Saturday, January 26, 2013

Fuga






No entiendo por qué sufro de esta forma cada vez que muere un escritor.
Cuando Saramago, leí que lo cremaban y, al otro lado de la computadora, sentí todo el destierro del mundo,  como si estuviera en el último lugar del planeta, lo más lejos posible de Portugal y Lanzarote y del autor ateo y tierno que radicalizó tantas ideas.
“Ya nunca podré ir a su tumba”, lloriqueé trágica. “Detenerme a leer los mensajes que pone la gente, a ver las banderas y las flores y las ofrendas más extrañas y alimentar mi vena melodramática, toda mi solemnidad, recordando tanta locura que dejó a este mundo”. 
Lo de Cortázar fue muy extraño. Yo tendría siete años y vi en la tele un carro negro muy grande con cristales oscuros. En la parte posterior, una cabecita calva con unos pocos pelos blancos. Aunque nunca lo vi de frente, me lo imaginé con unos espejuelos muy grandes y una risa alborotosa y tierna. Oí a mi mamá decir: “Lo mató la derecha”. Entonces no hice preguntas. Ya yo sabía perfectamente lo que significaba aquello. Me fui a mi cuarto y lloré desconsoladamente el asesinato de Cortázar, a quien yo tal vez no había leído aún pero quien yo sabía era un escritor muy bueno. Y revolucionario.
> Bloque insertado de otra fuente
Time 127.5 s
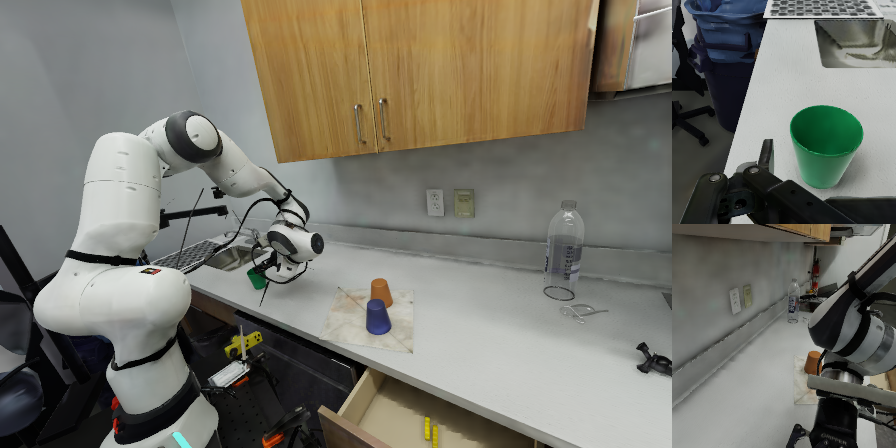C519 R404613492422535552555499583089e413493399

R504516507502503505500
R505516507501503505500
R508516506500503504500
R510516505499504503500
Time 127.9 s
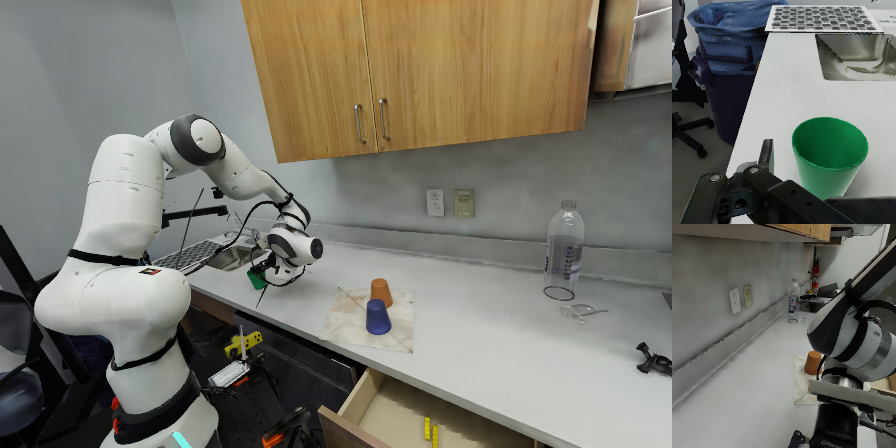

Sufrí demasiado. Todavía, si recuerdo aquel día, vuelvo a llorar un poco, como si Cortázar volviera a morirse. Todo esto para, hace poquísimos años atrás, enterarme de que Cortázar murió de leucemia, que nadie nunca lo asesinó. Quién sabe cómo armé esa muerte trágica para aquel escritor taciturno
Ayer fue Carlos Fuentes, uno de los primeros escritores que leemos de adolescentes en la escuela y a quien muchos seguimos leyendo. Es difícil equiparar la conmoción que provocan esos primeros escritores. Los rastros de esos libros son imposibles de remover. Por eso me sorprendí de nuevo sufriéndome su muerte como la de Cortázar, como la de alguien por quien yo sentía tanto sin saber exactamente por qué.
Y sin embargo, si por una muerte no debe una sufrir es por la de un escritor. Porque se mueren pero no tanto. Es lo que tienen las palabras: retribuyen la angustia, el dolor y la locura del oficio con esa pequeña fuga.